Assignment: Formatting Files
Reformatting Files
One of the most common tasks that programmers will be asked to tackle is to take an existing file and either reformat it, fix a problem in it, or convert the values in it to another format. This assignment will give you the chance to do this for yourself and put together a number of concepts you've learned so far.

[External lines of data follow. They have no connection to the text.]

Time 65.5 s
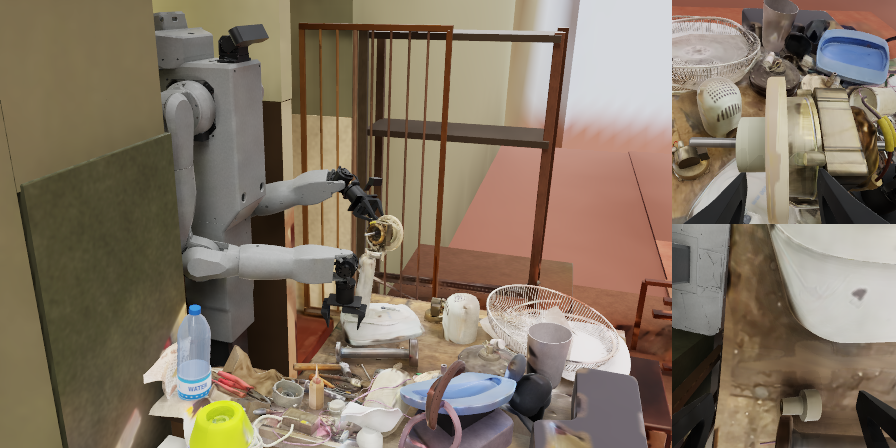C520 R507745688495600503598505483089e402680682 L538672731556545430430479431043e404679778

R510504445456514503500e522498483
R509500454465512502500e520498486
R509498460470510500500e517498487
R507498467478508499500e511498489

The U.S. Board on Geographic Names contains a very large database of the names of cities, streams, valleys, and other physical features on the earth. You've been asked to create a file that can be loaded into ArcGIS. The data in the columns of the table should contain values that are nicely readable so we can use them as symbology in ArcGIS. Download one of the files from their website (feel free to use California if desired) and produce a text file that has the following columns (in any order). You can filter the contents of the files to just output one feature class.
- Feature Name
- Feature Type
- Latitude in decimal degrees
- Longitude in decimal degrees
- Date in the original format
- Date in a nice human-readable format (i.e. 10th of October, 2011)
Download a file from the U.S. Board on Geographic Names web site and check the "delimiter" for text. Use this to "split" up the file into "tokens". Then, select the tokens you want to include in your output file. Write out the file based on the columns above.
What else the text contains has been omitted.